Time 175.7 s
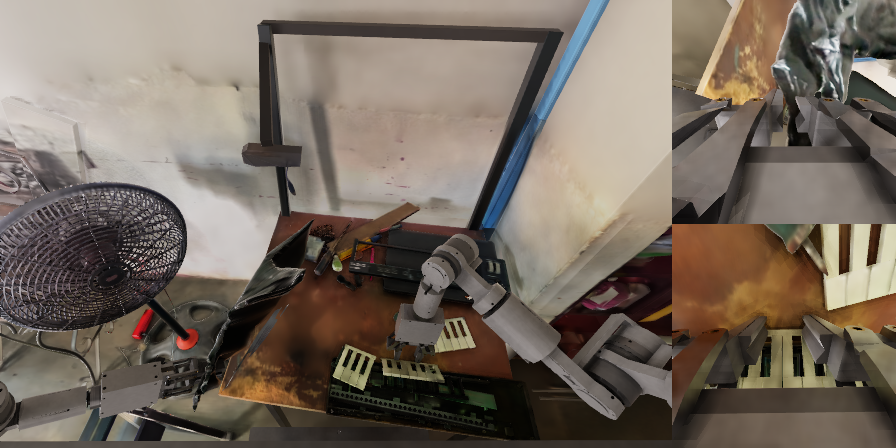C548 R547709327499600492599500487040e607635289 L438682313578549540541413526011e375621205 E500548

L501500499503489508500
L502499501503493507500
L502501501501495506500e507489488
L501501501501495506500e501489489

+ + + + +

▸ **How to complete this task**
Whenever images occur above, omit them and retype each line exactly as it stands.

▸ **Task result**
Time 175.7 s
C548 R547709327499600492599500487040e607635289 L438682313578549540541413526011e375621205 E500548

L501500499503489508500
L502499501503493507500
L502501501501495506500e507489488
L501501501501495506500e501489489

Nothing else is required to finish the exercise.